He raised the megaphone, pulled the trigger to speak, and the chill-rending screech of electronics filled the outside air for a second before he could. At the bow, Weps and the gunner’s mate chief looked toward the noise. MacDonald slapped the megaphone once and the screech disappeared.
MacDonald explained the sequence of events. As he talked, he noticed Chief Benson reach over and take the grenades from Kelly. In another time he would have smiled.
“KEEP taking her down,” Bocharkov said.
“Aye, sir. Passing one hundred meters.”
Bocharkov looked over at Tverdokhleb. “What is the depth beneath me, Navigator?”
“At least one hundred meter—”
“We just passed one hundred meters! So it has to be more.”

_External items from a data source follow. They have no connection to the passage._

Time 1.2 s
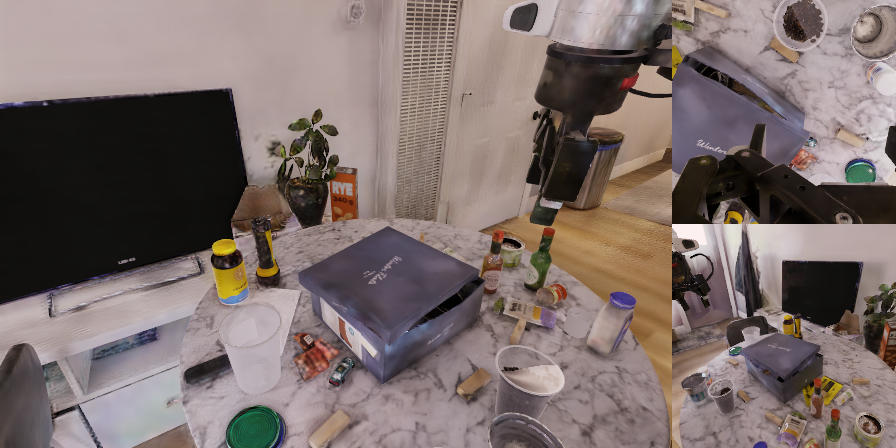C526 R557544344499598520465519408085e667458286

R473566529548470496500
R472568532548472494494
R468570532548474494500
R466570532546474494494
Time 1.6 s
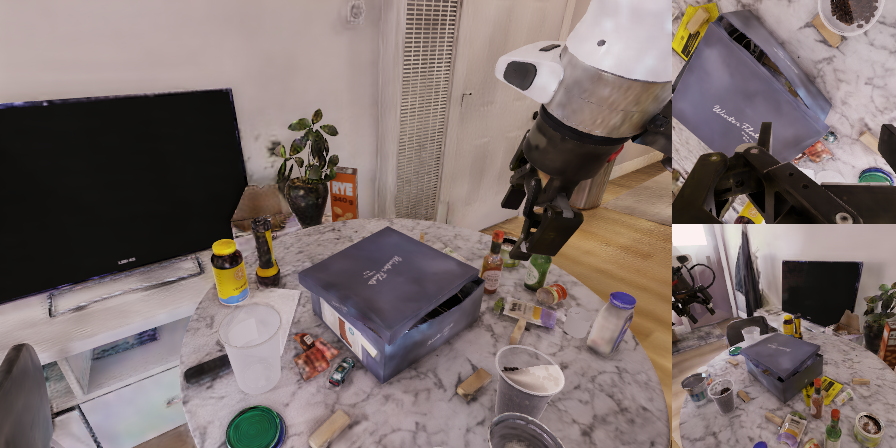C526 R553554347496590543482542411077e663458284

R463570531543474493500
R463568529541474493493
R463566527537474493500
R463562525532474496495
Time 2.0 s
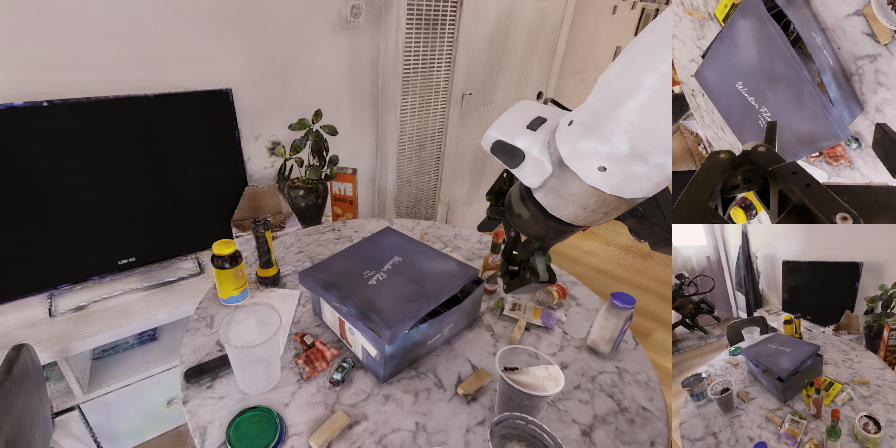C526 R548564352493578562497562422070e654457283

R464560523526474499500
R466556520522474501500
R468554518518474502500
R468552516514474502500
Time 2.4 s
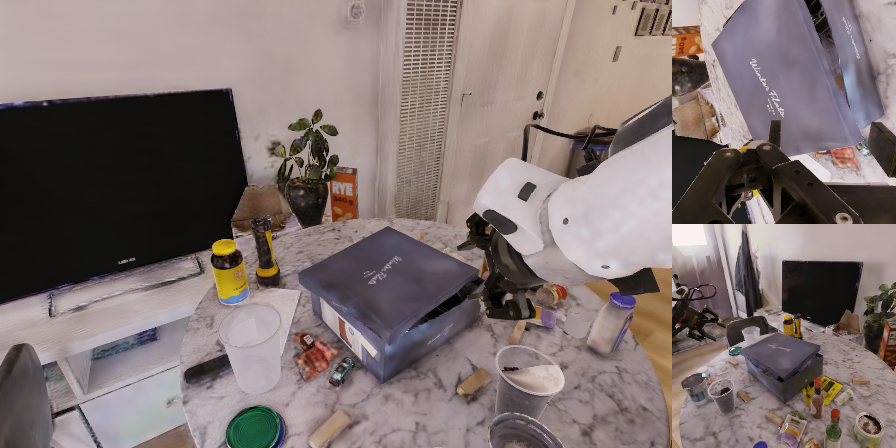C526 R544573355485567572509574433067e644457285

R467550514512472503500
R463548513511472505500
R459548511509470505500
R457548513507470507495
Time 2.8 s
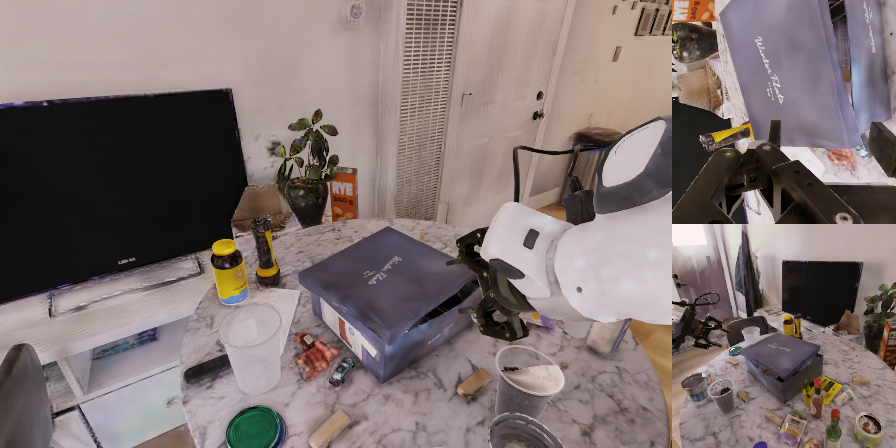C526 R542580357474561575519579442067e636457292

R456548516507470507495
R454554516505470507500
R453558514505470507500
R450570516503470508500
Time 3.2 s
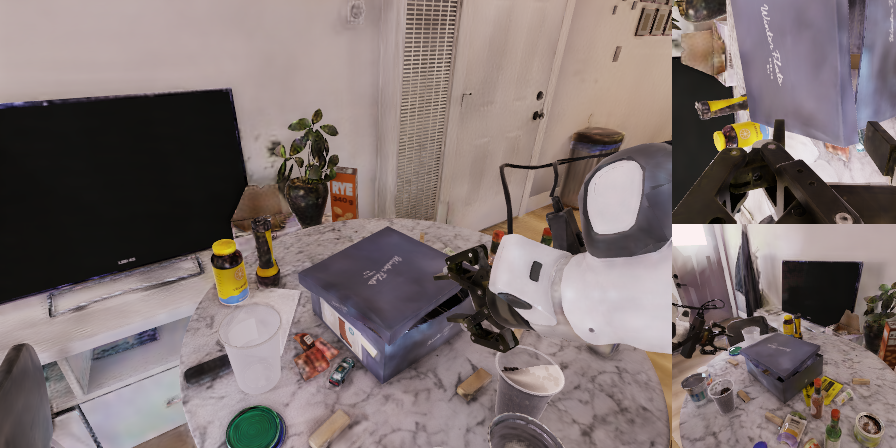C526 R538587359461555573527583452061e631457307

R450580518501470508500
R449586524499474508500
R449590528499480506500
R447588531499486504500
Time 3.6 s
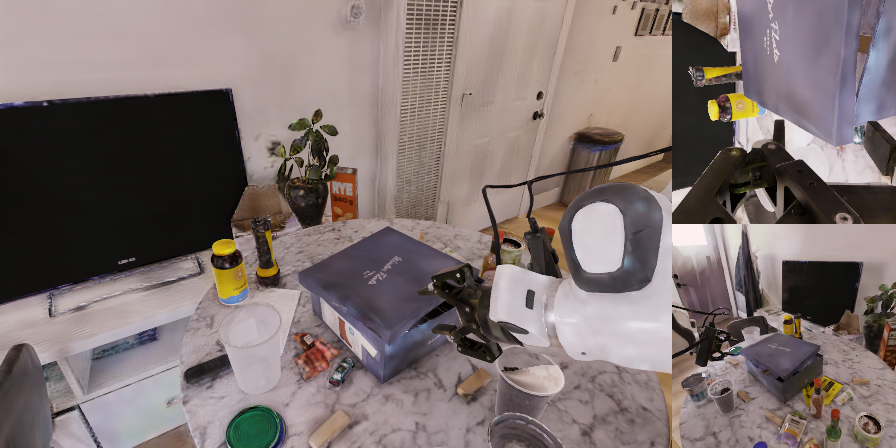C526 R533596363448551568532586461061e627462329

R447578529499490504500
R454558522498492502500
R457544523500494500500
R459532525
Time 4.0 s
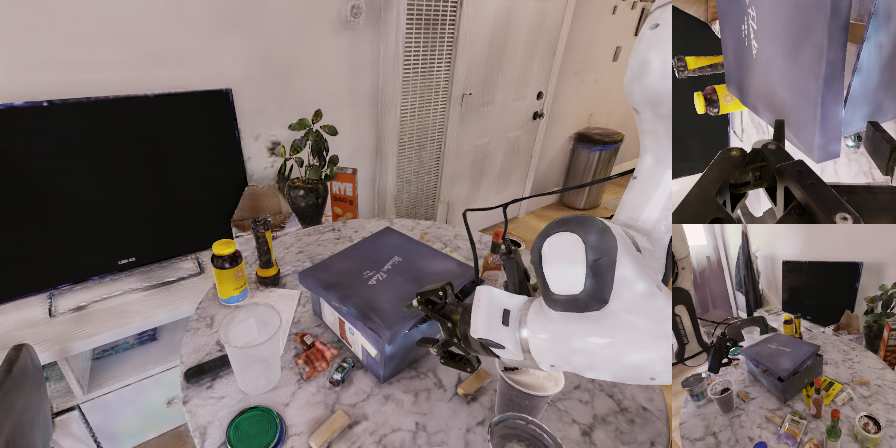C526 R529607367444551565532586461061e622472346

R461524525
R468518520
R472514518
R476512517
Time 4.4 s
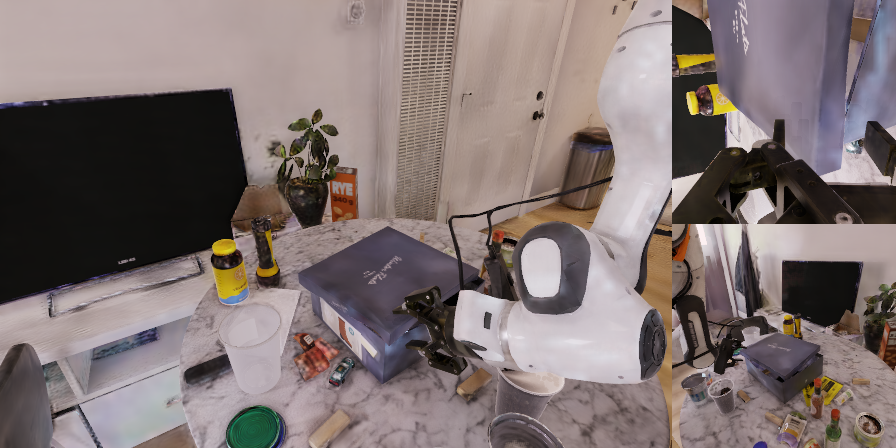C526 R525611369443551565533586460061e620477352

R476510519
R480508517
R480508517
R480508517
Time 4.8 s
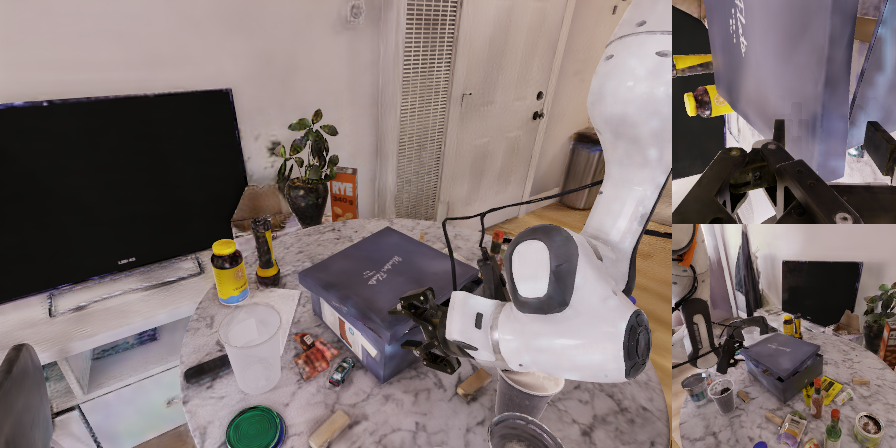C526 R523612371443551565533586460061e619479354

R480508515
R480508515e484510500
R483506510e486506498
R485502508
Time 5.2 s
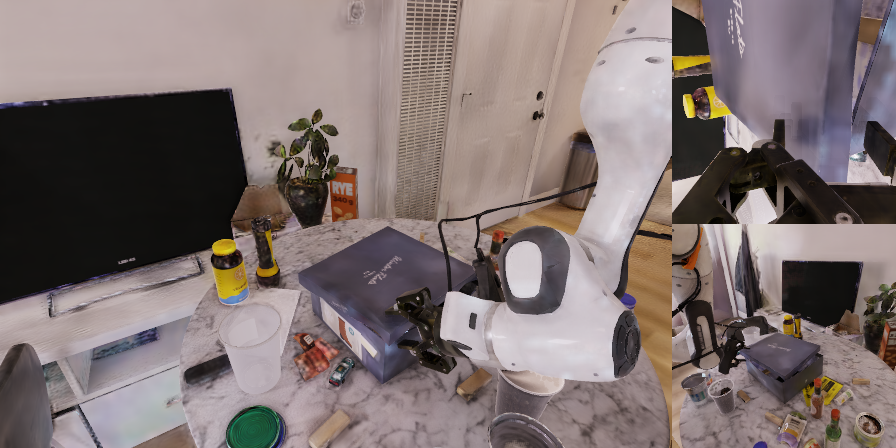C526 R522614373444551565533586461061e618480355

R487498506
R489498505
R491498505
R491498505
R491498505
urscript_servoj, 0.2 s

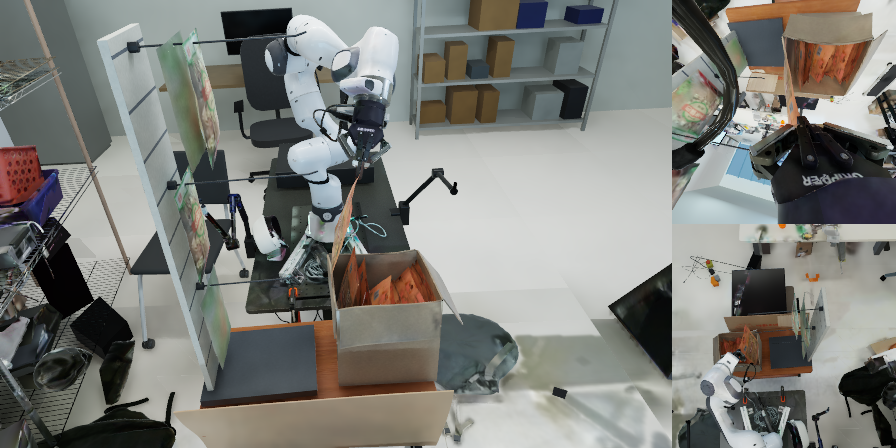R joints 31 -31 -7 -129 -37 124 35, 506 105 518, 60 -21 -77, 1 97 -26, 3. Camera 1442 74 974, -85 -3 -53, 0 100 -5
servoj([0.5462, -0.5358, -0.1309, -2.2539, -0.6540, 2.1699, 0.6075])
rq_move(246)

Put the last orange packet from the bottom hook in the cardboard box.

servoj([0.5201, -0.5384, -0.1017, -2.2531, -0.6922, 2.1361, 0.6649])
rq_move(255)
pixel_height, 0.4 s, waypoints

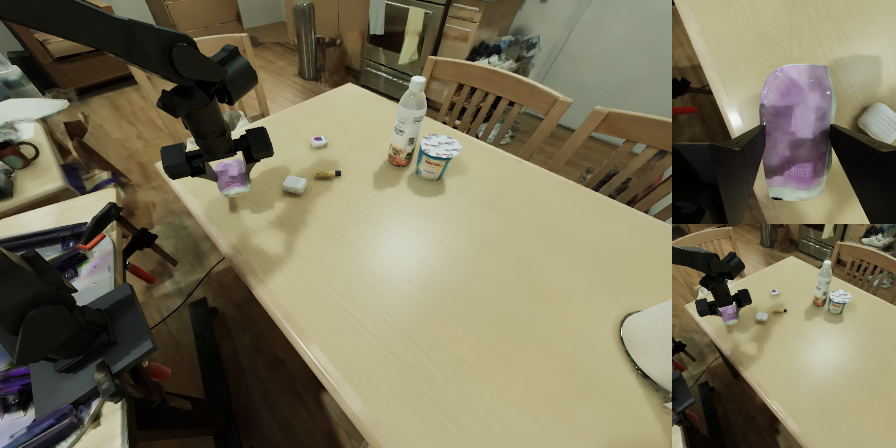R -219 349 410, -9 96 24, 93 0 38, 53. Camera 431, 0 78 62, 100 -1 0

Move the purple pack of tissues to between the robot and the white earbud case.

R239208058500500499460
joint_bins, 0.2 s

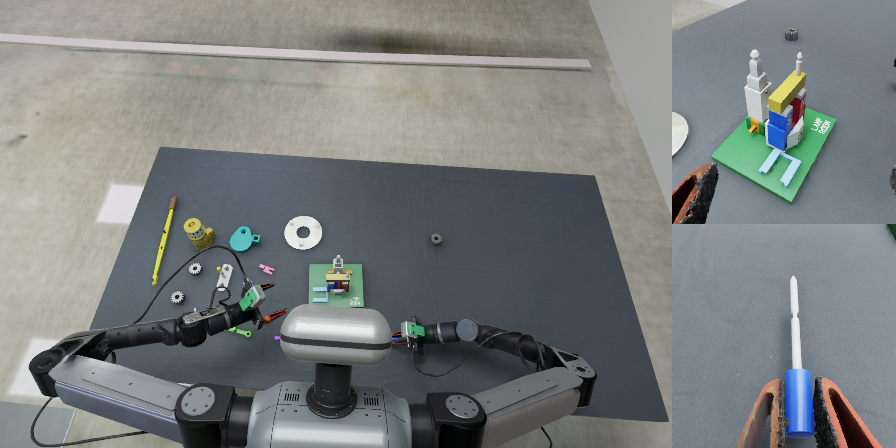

Tverdokhleb put the unlit cigarette in his mouth and bent over his chart. The man looked up and smiled. “We have to be over the three-hundred-meter line, sir.”
“Are you sure?”
Tverdokhleb slapped his palm on the table. “I know where we are, sir. I am positive. I am one hundred percent positive.” Then, in a soft mumble, Bocharkov heard the man say, “Otherwise we would have already hit the bottom.”
Bocharkov looked at Orlov. “Officer of the Deck, take us down to two hundred meters, increase plane angle.”
“Making my depth two hundred meters, increase angle to twenty degrees.”
The K-122 tilted sharply as the extra ten degrees were applied to the angle. Bocharkov glanced at the Fathometer as Orlov announced, “Passing one hundred twenty-five meters.” They would be in deeper water in seconds. The clock on the bulkhead showed twenty-five minutes until five. Dawn had broken above the water.
“Sir,” Ignatova said from near the firing console.
Bocharkov looked. His XO was pointing at the temperature gauge that measured the outside water temperature.
“Ten degrees of change in last fifty meters.”
Bocharkov grunted. They were passing through a layer. Finally some good news. The layer would help shield their passive noise. A grinding sound squealed through the control room.
“What the hell?” Orlov said aloud.
Chief Ship Starshina Uvarova stepped through the forward hatch. “It’s the sump pump clearing the water out of the bilges!” Uvarova said in a loud voice, stepping quickly to the intercom.
“Shut it off! What is it doing on in the first place?” Bocharkov snapped.
“Engineering, Control Room,” Uvarova called, his finger pressed so hard on the Bch-5 button it was white. “Secure the main sump pump, immediately.”
Almost immediately, the squeal stopped, to be replaced by a soft winding down of the motor.
“Ease planes to five degrees,” Orlov ordered.
Bocharkov glanced at the depth reading—they were approaching two hundred meters. He looked back at the navigator, who was leaning with his left shoulder against the forward bulkhead, his body crouched forward slightly as he right hand tapped his pencil on the chart.
“Lieutenant Tverdokhleb, what is our depth?”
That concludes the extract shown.